The US Secret Service has spoken with Donald Trump’s campaign team over comments by the Republican presidential candidate that appeared to suggest violent action against his rival, Hillary Clinton, CNN reported Wednesday.

A Service official said “there has been more than one conversation” between the Secret Service — tasked with protecting presidential candidates in the run-up to November’s election — and the Trump camp.

In response, the campaign insisted that the candidate had no intention of inciting violence in comments about the right to bear arms during a speech he made the day before.

Trump claimed he was referring to the power of the gun rights movement when he said that Second Amendment advocates could take action to stop Clinton. He said there’s “no other interpretation.”

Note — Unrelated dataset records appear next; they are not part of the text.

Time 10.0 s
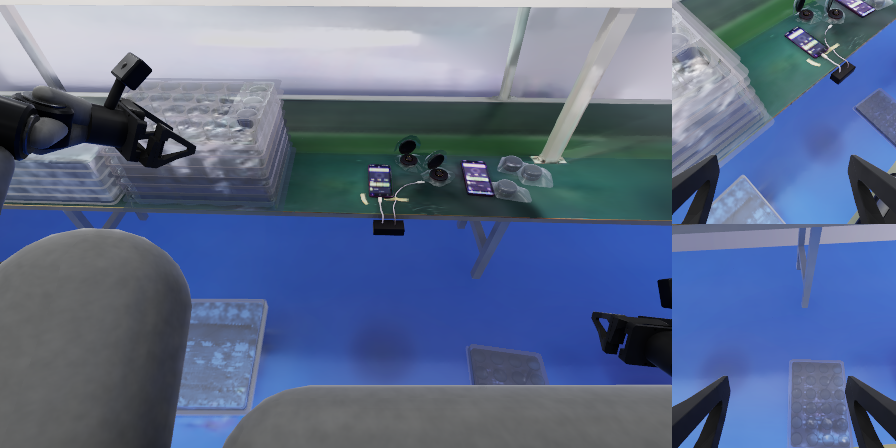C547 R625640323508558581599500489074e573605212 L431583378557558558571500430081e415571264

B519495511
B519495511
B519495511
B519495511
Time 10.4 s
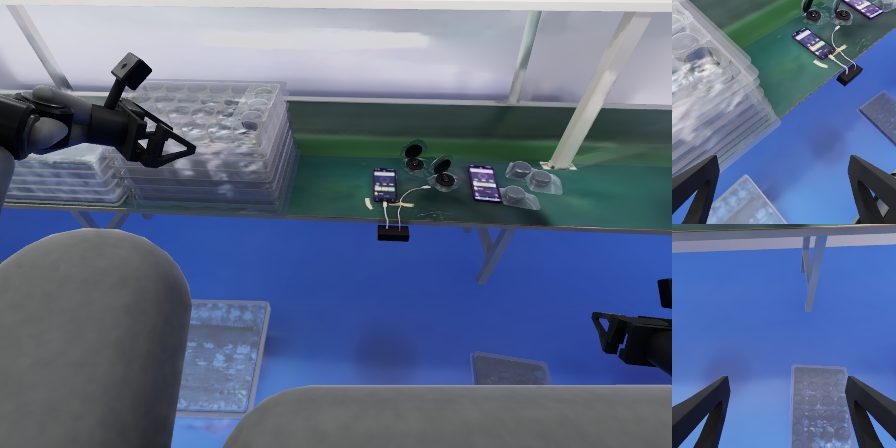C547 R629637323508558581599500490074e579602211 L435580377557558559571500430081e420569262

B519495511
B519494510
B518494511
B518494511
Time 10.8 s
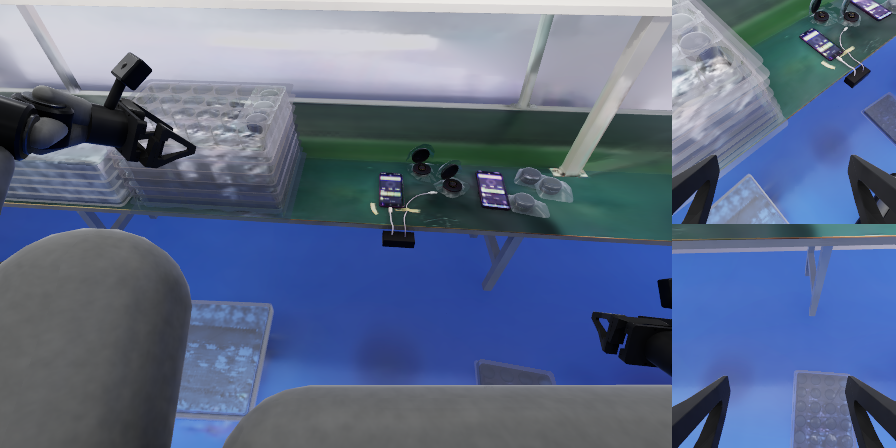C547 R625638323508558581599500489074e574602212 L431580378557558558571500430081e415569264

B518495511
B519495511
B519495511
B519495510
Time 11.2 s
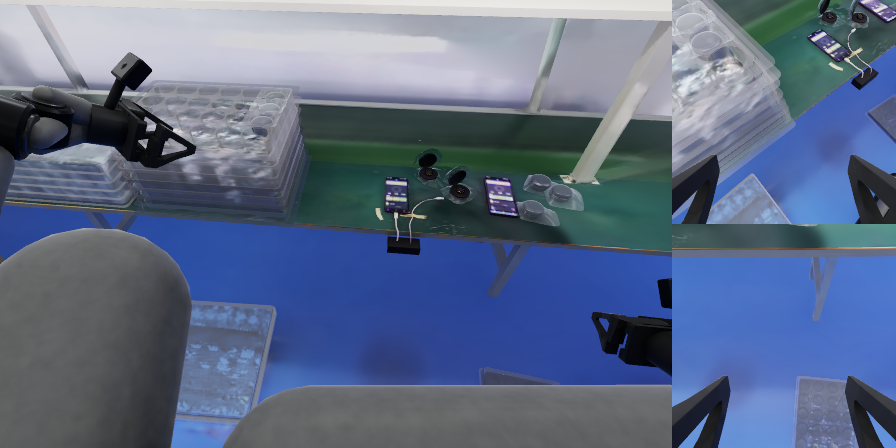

Trump’s intended message was not immediately clear, but lawmakers, former national security officials and other critics expressed concern that Trump had advocated, possibly in jest, that Clinton or her Supreme Court nominees could be shot.

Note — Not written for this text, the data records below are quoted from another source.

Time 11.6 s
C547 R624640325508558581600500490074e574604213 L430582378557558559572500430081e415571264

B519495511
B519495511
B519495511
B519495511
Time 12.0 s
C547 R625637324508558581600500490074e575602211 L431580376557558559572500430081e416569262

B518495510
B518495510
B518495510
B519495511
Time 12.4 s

“Hillary wants to essentially abolish the Second Amendment,” Trump told a rally in Wilmington, North Carolina, referring to the US Constitution’s clause that enshrines the right to bear arms.

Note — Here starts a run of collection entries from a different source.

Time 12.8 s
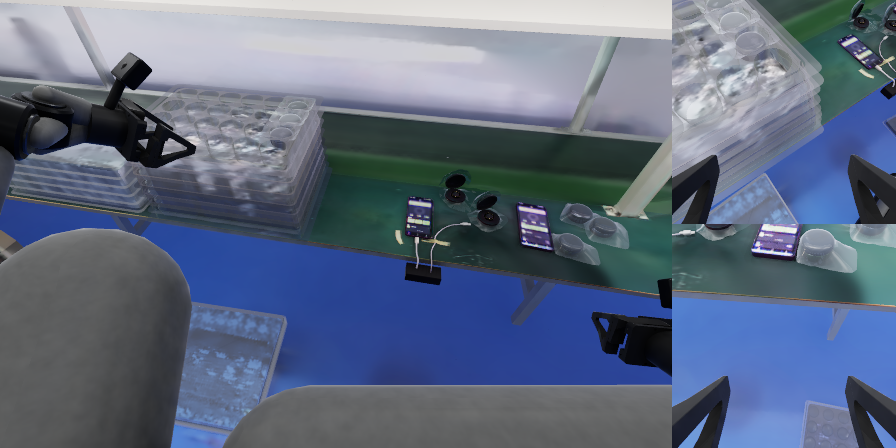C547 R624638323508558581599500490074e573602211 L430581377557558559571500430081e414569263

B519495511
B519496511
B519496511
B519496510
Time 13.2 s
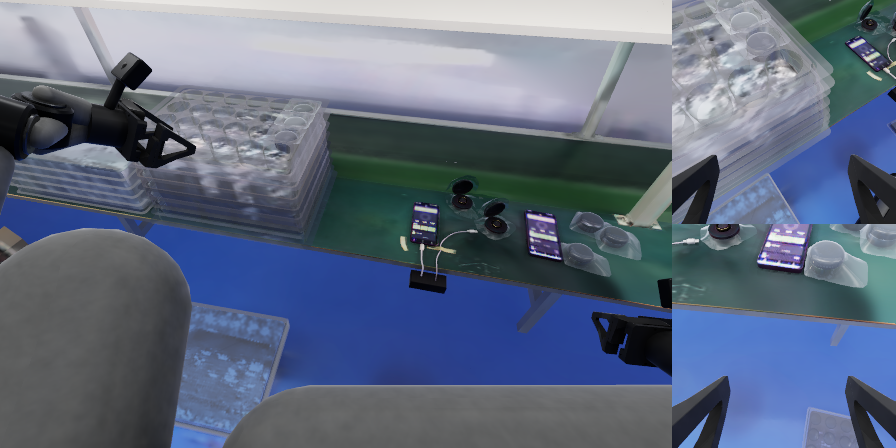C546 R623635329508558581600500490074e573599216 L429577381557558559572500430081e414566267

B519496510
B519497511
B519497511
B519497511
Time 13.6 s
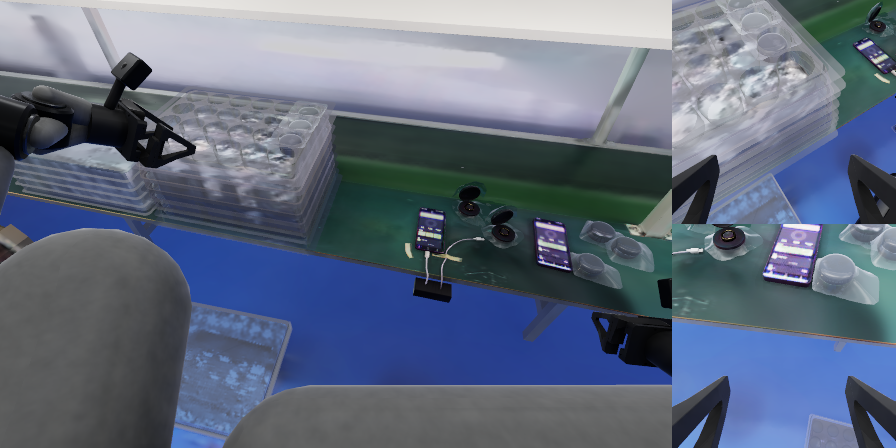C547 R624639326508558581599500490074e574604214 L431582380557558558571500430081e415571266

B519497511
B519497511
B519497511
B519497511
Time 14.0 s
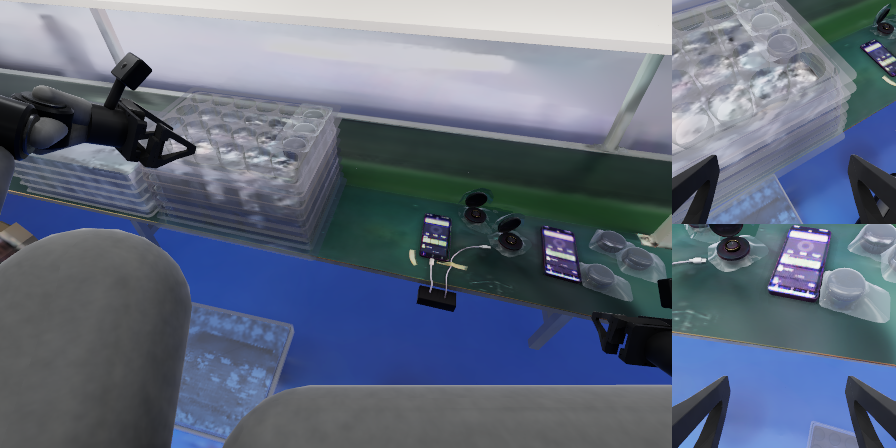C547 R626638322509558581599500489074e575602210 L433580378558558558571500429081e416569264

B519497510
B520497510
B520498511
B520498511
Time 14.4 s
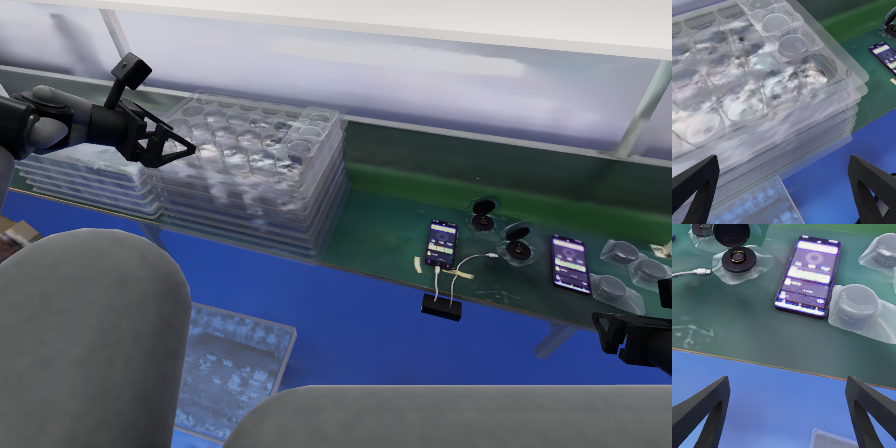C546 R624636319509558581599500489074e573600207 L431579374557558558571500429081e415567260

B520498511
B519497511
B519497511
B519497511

“If she gets to pick her judges, nothing you can do, folks,” Trump said. “Although the Second Amendment people — maybe there is, I don’t know.”

The Secret Service response, communicated via Twitter, gave weight to suggestions the comments may constitute incitement to violence but did not say whether they merited an investigation, which some Democratic lawmakers have called for.

Defending the comments on Fox News, Trump insisted no one at his rally thought he was saying anything other than that the gun rights movement is effective.

But some supporters at his rally, including one seated behind Trump on camera, seemed to react with surprise to his remark, suggesting they realized it could be taken another way.

Clinton’s campaign decried Trump’s “dangerous” language and demanded in a statement that presidential hopefuls “not suggest violence in any way.”

Democratic lawmakers also expressed shock about Trump’s comments.

“In this clip, Trump’s either calling for an armed revolt or the assassination of his opponent. Despicable,” Rep. David Cicilline (D-Rhode Island) posted on Twitter along with footage of Trump’s remarks.

Trump’s team fired back to say the Manhattan billionaire simply meant that gun rights advocates were a powerful voting force.

“Second Amendment people have amazing spirit and are tremendously unified, which gives them great political power,” senior Trump communications adviser Jason Miller said.

While Trump himself tweeted that he was simply saying pro-Second Amendment advocates “must organize and get out vote to save our Constitution,” it is unclear what effort he could be referring to, given that he was talking about a scenario in which Clinton had already successfully appointed a Supreme Court justice.